The community of people that have worked on sparsity and high-dimensional statistical inference is by now very large (the lasso paper alone has over 28K citations!) My work with my colleagues and students has concentrated on applied methodology, and in particular algorithms and software for employing these powerful tools. All the applications I present are accompanied by software (mostly in R) that my students and I actively support and improve.

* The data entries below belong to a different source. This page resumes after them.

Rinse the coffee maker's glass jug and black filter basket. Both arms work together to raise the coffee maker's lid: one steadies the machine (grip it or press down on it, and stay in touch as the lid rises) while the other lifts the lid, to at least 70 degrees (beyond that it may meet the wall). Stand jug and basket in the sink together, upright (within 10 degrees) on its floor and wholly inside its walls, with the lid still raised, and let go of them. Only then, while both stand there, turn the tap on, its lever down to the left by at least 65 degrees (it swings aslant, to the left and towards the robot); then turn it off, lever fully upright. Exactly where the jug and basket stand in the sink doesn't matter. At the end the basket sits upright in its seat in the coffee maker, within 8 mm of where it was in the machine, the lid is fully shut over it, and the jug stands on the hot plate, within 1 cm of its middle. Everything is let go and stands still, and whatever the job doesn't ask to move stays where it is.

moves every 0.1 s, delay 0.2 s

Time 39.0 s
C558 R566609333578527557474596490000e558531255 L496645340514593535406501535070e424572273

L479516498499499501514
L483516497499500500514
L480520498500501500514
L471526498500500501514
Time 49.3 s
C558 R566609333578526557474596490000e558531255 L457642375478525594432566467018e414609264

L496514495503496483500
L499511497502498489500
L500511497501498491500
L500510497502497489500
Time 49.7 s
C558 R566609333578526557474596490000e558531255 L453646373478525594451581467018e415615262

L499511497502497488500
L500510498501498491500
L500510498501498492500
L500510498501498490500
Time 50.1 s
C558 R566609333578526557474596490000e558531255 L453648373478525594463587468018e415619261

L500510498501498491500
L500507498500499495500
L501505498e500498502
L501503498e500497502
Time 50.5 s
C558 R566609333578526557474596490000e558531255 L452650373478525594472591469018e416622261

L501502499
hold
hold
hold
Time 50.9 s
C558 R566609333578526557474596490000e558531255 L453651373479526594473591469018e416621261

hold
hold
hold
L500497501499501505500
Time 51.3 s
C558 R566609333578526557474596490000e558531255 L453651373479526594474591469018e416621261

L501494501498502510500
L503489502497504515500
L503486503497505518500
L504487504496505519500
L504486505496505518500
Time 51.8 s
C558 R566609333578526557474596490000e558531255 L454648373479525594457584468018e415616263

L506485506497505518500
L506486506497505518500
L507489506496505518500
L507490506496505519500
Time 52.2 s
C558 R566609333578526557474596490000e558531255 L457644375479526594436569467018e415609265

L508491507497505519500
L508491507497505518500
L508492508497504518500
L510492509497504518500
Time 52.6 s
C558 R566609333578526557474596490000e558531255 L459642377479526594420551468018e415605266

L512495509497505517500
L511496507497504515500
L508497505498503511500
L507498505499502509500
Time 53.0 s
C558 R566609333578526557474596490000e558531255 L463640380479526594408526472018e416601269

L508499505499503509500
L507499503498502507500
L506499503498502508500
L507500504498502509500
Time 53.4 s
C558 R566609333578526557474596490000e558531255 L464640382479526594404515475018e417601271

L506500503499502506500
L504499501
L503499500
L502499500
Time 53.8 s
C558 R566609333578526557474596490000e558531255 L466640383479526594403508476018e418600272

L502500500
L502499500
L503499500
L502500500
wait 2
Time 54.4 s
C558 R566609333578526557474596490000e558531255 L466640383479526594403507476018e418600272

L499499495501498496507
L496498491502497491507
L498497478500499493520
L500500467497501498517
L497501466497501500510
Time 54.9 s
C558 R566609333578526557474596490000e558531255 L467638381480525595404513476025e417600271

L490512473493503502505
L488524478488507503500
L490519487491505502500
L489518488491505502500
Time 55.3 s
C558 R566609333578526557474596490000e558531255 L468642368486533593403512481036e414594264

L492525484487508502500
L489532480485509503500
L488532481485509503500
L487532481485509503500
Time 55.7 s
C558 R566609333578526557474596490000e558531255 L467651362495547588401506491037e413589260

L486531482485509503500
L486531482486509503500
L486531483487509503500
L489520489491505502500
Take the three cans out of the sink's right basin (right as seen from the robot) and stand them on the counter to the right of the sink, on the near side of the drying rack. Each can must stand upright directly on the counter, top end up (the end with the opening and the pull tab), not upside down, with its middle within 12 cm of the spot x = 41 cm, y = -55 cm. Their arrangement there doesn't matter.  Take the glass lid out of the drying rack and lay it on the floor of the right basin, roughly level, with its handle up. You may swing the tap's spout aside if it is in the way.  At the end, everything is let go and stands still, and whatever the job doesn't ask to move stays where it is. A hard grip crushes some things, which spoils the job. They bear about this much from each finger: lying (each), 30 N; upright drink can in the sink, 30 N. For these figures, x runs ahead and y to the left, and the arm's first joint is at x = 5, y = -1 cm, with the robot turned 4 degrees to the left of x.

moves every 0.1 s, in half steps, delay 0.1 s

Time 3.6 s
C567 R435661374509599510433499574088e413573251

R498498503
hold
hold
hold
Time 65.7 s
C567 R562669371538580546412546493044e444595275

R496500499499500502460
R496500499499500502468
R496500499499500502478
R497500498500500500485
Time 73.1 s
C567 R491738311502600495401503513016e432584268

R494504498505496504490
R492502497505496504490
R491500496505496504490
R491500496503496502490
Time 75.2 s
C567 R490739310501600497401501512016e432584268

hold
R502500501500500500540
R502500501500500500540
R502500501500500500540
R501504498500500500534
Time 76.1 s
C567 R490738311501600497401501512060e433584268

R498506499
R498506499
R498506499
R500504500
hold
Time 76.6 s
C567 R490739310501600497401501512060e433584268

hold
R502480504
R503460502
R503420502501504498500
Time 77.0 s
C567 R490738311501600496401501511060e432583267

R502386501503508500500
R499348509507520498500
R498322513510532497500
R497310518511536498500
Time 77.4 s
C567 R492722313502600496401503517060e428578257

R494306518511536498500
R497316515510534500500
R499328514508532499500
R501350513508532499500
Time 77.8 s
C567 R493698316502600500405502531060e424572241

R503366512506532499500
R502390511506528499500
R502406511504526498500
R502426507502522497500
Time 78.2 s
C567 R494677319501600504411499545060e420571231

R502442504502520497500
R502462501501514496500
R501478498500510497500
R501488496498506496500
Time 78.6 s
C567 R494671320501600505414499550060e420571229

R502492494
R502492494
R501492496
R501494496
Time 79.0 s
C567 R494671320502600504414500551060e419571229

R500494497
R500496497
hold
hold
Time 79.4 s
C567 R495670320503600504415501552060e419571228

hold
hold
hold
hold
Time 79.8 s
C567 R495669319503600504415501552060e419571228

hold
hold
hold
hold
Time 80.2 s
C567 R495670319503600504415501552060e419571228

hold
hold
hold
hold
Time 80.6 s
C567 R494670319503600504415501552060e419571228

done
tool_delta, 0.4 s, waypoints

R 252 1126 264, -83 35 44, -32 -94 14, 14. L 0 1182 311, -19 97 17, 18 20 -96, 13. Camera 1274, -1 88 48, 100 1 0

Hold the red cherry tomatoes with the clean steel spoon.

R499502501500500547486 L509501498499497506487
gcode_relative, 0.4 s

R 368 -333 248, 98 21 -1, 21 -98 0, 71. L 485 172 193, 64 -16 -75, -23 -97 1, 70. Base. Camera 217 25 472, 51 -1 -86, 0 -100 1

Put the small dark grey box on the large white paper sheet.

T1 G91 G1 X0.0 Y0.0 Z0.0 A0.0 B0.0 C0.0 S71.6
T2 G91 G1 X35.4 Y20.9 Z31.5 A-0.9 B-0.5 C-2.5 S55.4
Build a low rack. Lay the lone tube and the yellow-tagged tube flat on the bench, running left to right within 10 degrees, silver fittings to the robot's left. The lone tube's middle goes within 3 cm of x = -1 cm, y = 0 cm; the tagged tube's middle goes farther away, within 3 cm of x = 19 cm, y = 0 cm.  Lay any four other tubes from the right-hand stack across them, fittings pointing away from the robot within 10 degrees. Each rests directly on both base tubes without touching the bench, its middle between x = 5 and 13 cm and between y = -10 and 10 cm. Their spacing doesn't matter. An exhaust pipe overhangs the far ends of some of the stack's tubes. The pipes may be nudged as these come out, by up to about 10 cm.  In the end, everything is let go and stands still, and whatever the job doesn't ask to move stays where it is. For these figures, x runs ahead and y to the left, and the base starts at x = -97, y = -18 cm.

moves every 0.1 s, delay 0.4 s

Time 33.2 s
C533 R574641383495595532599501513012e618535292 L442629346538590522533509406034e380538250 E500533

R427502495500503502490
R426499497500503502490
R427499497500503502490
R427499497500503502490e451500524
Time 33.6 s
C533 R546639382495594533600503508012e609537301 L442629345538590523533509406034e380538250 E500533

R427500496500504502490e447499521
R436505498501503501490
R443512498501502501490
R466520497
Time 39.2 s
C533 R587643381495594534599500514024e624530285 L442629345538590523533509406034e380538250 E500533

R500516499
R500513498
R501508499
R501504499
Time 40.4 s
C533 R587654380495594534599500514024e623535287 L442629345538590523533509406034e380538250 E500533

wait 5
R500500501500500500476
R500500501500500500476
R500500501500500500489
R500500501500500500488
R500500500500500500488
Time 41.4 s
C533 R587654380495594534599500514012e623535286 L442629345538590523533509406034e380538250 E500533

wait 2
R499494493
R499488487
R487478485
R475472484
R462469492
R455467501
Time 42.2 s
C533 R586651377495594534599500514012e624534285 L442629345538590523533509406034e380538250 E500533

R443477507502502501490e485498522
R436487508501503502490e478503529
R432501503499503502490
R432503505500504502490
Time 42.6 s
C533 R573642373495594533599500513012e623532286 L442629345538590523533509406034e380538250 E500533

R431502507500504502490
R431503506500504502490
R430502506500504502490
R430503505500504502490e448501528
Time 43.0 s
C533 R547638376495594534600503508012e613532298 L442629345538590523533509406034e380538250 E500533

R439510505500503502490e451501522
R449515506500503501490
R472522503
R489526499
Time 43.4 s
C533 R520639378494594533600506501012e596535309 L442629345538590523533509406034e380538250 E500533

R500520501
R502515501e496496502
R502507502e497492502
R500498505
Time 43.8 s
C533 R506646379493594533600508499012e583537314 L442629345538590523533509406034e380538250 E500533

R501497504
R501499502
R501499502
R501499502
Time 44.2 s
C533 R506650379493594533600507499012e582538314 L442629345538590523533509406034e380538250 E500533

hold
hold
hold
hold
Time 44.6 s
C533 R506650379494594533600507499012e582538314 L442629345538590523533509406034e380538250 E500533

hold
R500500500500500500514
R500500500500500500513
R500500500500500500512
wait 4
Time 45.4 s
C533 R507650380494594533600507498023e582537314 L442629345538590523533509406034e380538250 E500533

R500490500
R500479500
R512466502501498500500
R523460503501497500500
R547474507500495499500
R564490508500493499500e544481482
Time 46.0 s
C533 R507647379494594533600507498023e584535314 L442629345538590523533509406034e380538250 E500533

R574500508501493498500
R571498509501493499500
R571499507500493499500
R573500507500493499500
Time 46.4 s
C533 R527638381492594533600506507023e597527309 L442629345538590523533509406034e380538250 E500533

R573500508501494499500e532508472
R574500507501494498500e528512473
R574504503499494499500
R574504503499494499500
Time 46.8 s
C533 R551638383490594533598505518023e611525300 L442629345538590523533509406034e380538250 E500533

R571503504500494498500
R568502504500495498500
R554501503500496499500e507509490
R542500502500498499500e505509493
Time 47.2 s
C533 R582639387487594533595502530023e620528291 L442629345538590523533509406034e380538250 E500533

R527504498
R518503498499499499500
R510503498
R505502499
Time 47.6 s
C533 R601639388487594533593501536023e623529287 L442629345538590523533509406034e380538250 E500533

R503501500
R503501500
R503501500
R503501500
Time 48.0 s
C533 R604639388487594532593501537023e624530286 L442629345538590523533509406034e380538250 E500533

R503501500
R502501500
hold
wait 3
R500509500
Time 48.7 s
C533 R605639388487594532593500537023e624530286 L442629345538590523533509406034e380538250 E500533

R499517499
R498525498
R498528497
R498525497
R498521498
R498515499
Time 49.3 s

There are three Wald lectures, and they focus on different applications.

Wald Lecture I:

I motivate the need for sparsity with wide data, and then chronicle the invention of lasso and the quest for good software. After some early starts, my colleagues and I have settled on an algorithm known as coordinate descent, which is surprisingly efficient for fitting a sequence or path of sparse models. Along with our so-called strong rules for hedging the active set, our glmnet package in R (also python and matlab) has remained popular. Several examples will be given, culminating with a special adaptation of glmnet called snpnet for fitting lasso models for polygenic traits using GWAS (truly massive data). I end with a survey of some active areas of research not covered in the remaining two talks.

Wald Lecture II:

With real applications, we often encounter missing data, typically regarded as a nuisance. Depending on the application, we have different ways of sweeping the problem under the rug, some more natural than others. With principal components and the SVD, there is a natural way of accommodating NAs, which appears to have been in the statistical folklore for a long time. Matrix completion re-emerged during the Netflix competition as a way to compute a low-rank SVD in the presence of a large amount of missing data, and for imputing missing values. I discuss some aspects of this problem, and describe several algorithms for finding a path of solutions. Here sparsity comes in two forms: sparsity in the entries in the observed matrix, and sparsity in the singular values of the solutions. I illustrate with applications in a variety of areas, including recommender systems and the modeling of sparse longitudinal multivariate data.

Wald Lecture III:

As the sparsity literature has progressed over the years, some ingenious extensions have been proposed. One of these is the group lasso (Yuan and Lin, 2007 JRSS B), which selects for groups of variables. I briefly outline three projects that have employed these ideas; two concerning generalized additive model selection, and one for selecting interactions in a linear model. Then, in a different direction, the graphical lasso builds sparse inverse covariance matrices to capture the conditional independencies in multivariate Gaussian data. I discuss this approach and extensions, and then illustrate its use for anomaly detection and imputation with high-dimensional data.